The real Arinel was late for work. Scullery maids must be ready at dawn to prepare breakfast for the Lord and his family. However, Arinel was exhausted after catering for last night's feast, so Gretella allowed her poor Lady to sleep in and sent Haselle in her place.

After scolding her nurse (who was also her grandmother) for spoiling her, Arinel sprinted to the underground kitchen. She was one step away from the door when a mysterious hand reached from the shadows and dragged her down another hallway.

"Wait—where—"

The being in the bedraggled black cloak pushed open a slab of nondescript wall, slipped past the gap inside, yanked Arinel in then shut the secret door.

Arinel spun around in solid darkness, prepared for a fight for survival.

"Who are you? What do you wa—?" A rough, sweaty hand clamped over her mouth.

"Shh! 'tis me, milady. 'Tis Meya."

Arinel's shock morphed into confusion. Meya freed her mouth. The space lit up, revealing gray stone walls flanking a narrow passageway. Meya stood before her, holding a candle on a metal stand.

"What are you doing here? Aren't you supposed to be with Coris?" Arinel hissed.

"He's gone back to sleep," said Meya as she rummaged in her pocket. Under her raggedy black cloak, she wore a beautiful red silk dress embroidered with the same thick silver yarn braided into her hair. She handed Arinel a scrap of torn parchment and a pencil.

"Listen, I dun have much time. I need you to write me a letter. Now."

"What?" Arinel made no move to take them, so Meya pushed them into her hands.

"Think I know what them bandits are looking for. Gotta warn Coris."

"Warn him? But aren't you working for Gillian?" Arinel argued. Meya rolled her eyes at the ceiling with a growl of exasperation.

"I'll answer your questions later. Write down what I say, quick!" Steering Lady Crosset by the shoulders, Meya spun Arinel to face the wall. She dictated, raising her candle so its light fell upon the parchment, "From Arinel. Me and me folk—"

"I and my men—" Arinel corrected as she wrote, sliding the parchment to avoid the groove between bricks, writing as neatly as she could on the craggy surface.

"Whatever!" Meya hissed in annoyance but complied, "I and my men forced to steal dowry. Bandits disguised as guards. Dun put up fight or hide dowry. We and bandits poisoned each other and need antidote in one month."

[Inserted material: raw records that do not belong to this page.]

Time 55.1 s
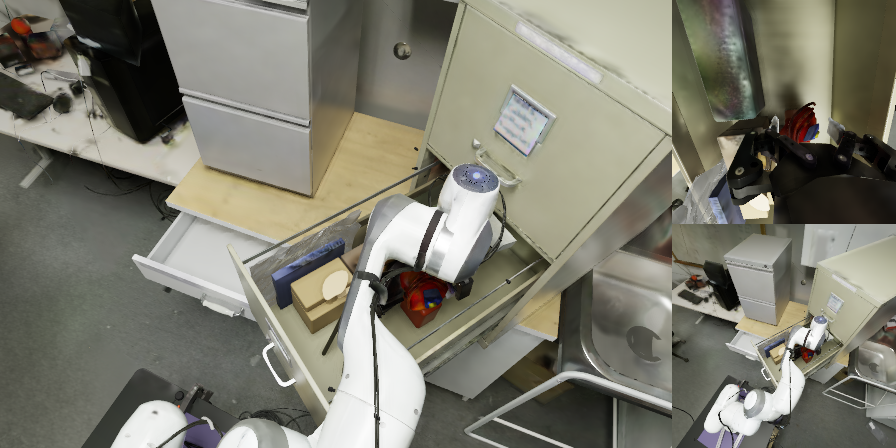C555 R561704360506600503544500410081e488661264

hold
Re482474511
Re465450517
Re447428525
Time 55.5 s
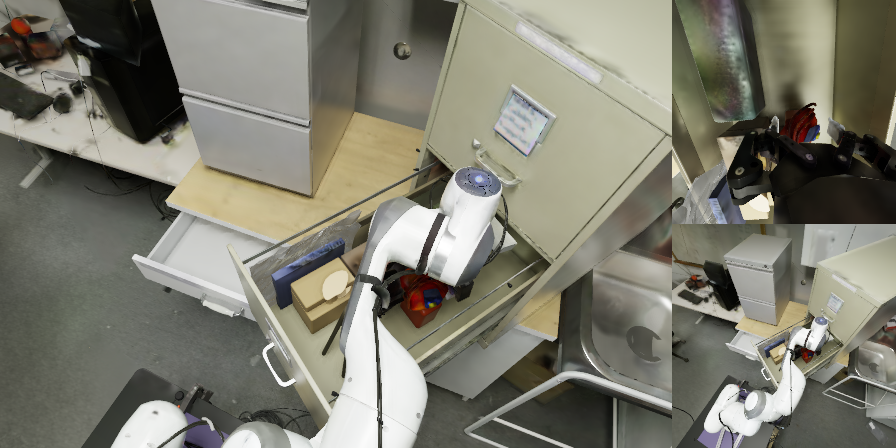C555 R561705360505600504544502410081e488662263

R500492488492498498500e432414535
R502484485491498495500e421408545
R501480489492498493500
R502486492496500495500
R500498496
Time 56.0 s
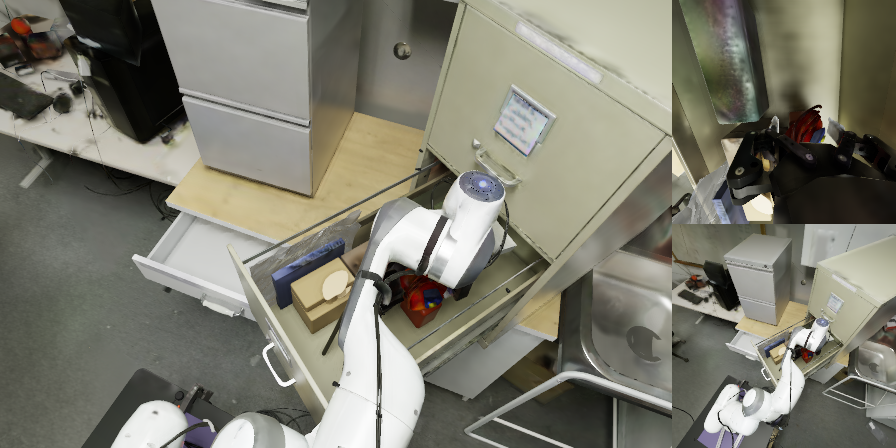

Arinel scribbled quickly while correcting Meya's childish sentences and peasantlike vocabulary. Meya might not care, but if she wanted to keep her cover, she'd better send a message Coris would believe was written by an educated noblewoman.

"Very well. Done." Arinel flourished the last letter and inked the last dot. Meya swept the note from under her fingers like a gust of wind.

"Didnae know nobles write so fast." She noted in her flat, dry voice. She stuffed the note into her generous cleavage, then bolted into the dark, tossing Arinel a harried word of gratitude,

"Now, get out of here quick. Thanks!"

By the time Arinel spun around, Meya had vanished, her soft footsteps echoing further and further up the tower, headed towards the Great Hall.

Three hours had passed since Arinel's puzzling run-in with her nemesis. The disgraced Lady had since returned to join Haselle in the kitchen, assisted with breakfast preparations, and sent it off hot and steaming to the dining hall for the Lord and his guests.

The servants and guards would dine after the Lord's table had been cleared. After every subject in all parts of the castle had been served their share, the scullery maids would rest and wait to sup on whatever was left.

The head scullery maid banged her ladle on the enormous metal pot she was stirring. Arinel perked up, snatched her bowl, then scurried to line up with the other girls. Two days ago, she was too proud to leave her seat. How could she beg for food? Like those poor, famished beggars and lepers? Queuing with their bowls before the charity tent, waiting for free servings of gruel?

By dinner that same day, she was too hungry for pride.

Being Lady Crosset, she'd always woken up to food brought to her bed on days she was unwell or sitting ready on the table the moment she set foot into the Hall, at the precise same time daily. Now, her mealtimes were delayed by hours. Her stomach growled, burned and writhed when it didn't receive sustenance at the time it was accustomed to.

So, this was what it was like to be hungry. The peasants had been through this during the Famine, Meya and her family included. So did the other maids. How many of them had lost relatives then?

Arinel was only ten in the year of the Crosset Famine. Father was Marquess Crosset, powerful and wealthy enough for Baron Hadrian to choose Arinel for Coris in favor of Lady Agnesia of Graye.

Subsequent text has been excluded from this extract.